Projects

Urbanize Chicago
Mapping Affordable Housing

Status: Work in Progress

This ongoing project focuses on scraping real estate data from Urbanize Chicago. By leveraging natural language processing (NLP) and classification techniques, I aim to create a comprehensive map of affordable housing projects in Chicago.

Here is the workflow of the code that I have so far for the project. I decided to use Snakemake to create reproducible analysis. This builds off of my previous coursework in the creation of research objects.

Stay tuned for further developments!


Carnegie Mellon University: Public Service Weekend Data Scopeathon for Social Good
D.C. Hunger Solutions Proposal

"Participants in this conference were competitively selected for their leadership potential and for their interest in learning about public policy, public interest tech (PIT) and international affairs. The weekend included guest speakers, workshops, networking and participation in a Data Scopeathon for Social Good where participants worked in teams to develop solutions for a nonprofit partner organization. The weekend is organized in partnership with the PPIA Program and NASPAA."

Over the weekend, my team and I worked with the DC Hunger Solutions' Director, LaMonika N. Jones, to enhance outreach and address food insecurity in D.C.'s 7th and 8th Wards across the Anacostia River. Our proposed solution includes refined analysis and validation steps, utilizing clustering ML models to effectively target and support individuals eligible for SNAP benefits.

In the end, my team won the prize for the "Most Implementable" project. This highlights the practicality of our proposal and the feasibility of our recommendations in supporting DC Hunger Solutions' SNAP Goals.


MAPSCorps
South Shore Research Project

I had the pleasure of joining the City of Chicago STEAMbassadors and MAPSCorps as a Data Coordinator during the summer of 2022, contributing to a non-profit organization dedicated to data-driven community advocacy. Throughout my internship, I collaborated with community-based organizations on the Southside of Chicago.

My responsibilities included educating High Schoolers on data literacy, managing the collection of Southeast Chicago community asset data, as well as overseeing the development of a research project examining the relationship between asset conditions in the South Shore community area and gun violence.

Our team's efforts and the quality of our project were recognized with the inaugural MAPSCorps Data-Driven Community Advocacy award—a $10,000 Group Scholarship.


Course Projects

STAT 207: Data Science Exploration
Parsimonious Model: Physicochemical Properties of High-Quality Red Wine

Research Question: How can logistic regression modeling and analysis be used to isolate the properties that contribute to high wine quality for production proposes?

As part of my class final, I explored the statistical applications behind Data Science to isolate the qualities that contribute to high wine quality. Wineries may be able to use these findings to strategize production processes that favor these traits. This project involved Exploratory Data Analysis, Descriptive Statistics, Inferencing, and Logistic Regression analysis.

In building a logistic regression model, I applied statistical analysis, such as ROC Curve and Backwards Elimination, to create a parsimonious model as a means to identify key traits of high-quality wine.

The analysis performed in this study provides valuable insights into the factors that are most critical for producing high-quality red wine. Ultimately, I was able to identify key explanatory variables and created a logistic regression model with an 87% Sensitivity, or True Positive rate.


IS226: Introduction to Human-Computer Interaction
Ventra Application Redesigned

The project involves redesigning Ventra, the Chicagoland Regional Transit Application, to create a seamlessly integrated and user-friendly platform for tracking and utilizing public transportation efficiently.

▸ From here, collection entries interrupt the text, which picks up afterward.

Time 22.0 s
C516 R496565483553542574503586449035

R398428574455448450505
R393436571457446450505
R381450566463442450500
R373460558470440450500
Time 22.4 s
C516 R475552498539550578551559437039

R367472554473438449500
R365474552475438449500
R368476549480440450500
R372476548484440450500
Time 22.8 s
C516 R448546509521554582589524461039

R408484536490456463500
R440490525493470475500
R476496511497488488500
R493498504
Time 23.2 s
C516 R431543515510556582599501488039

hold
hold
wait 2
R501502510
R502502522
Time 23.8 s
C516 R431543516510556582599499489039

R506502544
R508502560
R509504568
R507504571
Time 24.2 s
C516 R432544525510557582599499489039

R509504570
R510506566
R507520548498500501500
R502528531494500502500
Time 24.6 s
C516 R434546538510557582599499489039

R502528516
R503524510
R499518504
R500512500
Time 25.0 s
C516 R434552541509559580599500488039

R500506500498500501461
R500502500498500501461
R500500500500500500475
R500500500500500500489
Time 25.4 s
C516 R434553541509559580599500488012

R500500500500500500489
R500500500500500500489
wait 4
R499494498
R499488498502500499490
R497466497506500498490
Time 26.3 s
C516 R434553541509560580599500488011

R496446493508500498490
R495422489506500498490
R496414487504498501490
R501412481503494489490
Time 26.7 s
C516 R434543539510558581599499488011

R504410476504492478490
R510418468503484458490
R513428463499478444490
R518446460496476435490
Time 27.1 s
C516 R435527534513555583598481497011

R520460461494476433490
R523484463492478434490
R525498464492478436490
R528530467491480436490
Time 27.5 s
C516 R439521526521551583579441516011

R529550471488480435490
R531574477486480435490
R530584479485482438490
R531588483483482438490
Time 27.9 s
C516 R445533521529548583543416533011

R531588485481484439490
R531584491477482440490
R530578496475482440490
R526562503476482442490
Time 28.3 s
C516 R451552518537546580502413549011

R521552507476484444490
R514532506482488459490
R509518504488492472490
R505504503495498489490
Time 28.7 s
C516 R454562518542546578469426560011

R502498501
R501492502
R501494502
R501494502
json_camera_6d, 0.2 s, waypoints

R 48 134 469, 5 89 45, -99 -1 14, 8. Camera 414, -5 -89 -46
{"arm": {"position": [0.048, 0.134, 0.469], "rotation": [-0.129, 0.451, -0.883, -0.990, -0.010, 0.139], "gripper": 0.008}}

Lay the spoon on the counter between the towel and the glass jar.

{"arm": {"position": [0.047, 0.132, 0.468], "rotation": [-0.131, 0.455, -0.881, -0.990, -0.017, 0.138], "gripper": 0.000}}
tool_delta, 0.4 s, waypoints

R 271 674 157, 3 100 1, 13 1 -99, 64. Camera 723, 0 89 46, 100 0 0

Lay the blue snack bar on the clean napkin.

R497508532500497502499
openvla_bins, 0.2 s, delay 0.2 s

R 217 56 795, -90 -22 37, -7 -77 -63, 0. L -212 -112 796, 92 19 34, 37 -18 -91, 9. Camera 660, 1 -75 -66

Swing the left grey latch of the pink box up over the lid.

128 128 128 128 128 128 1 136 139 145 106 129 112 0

As a Chicago Native, I am aware of Ventra's limited features and outdated design. The application currently supports essential functions like reloading Ventra cards, purchasing Metra train passes, tracking transit options, and offering directions for Chicago Transit Authority, Metra, Pace, and Divvy Bikes. Despite its functionality, there's a noticeable lack of integration in the app's design.

The primary goal is to enhance user experience by providing a cohesive platform that integrates all transit options from the three major Chicagoland Transit Agencies, making it easy for users to review and utilize public transportation.


IS327: Concepts of Machine Learning
Classifying Chicago Community Areas

Decision Tree Classification: Modeling Differences in Chicago Community Areas
Dataset: Census Data - Selected socioeconomic indicators in Chicago, 2008 – 2012

This was a simple class project focused on applying the Machine Learning concepts covered. I chose to use Decision Tree modeling to gauge the types of insights that could be drawn from the unsupervised model in terms of its classification of Chicago community areas based on socioeconomic data.


IS204: Research Design for Information Sciences
Health System Analysis

Explores the characteristics of various healthcare systems across the nations and understand the potential factors that influence healthcare system performances.

By understanding how the quality of healthcare systems varies under different settings, we can provide solutions to improve healthcare systems. The dataset used for this research is the Compendium of U.S. Health Systems (2021 updated), provided by the Comparative Health System Performance Initiative. It includes 637 healthcare systems across the nation, with useful variables for analysis, such as total counts of physicians, primary care physicians, physician assistants, nurse practitioners, and many more.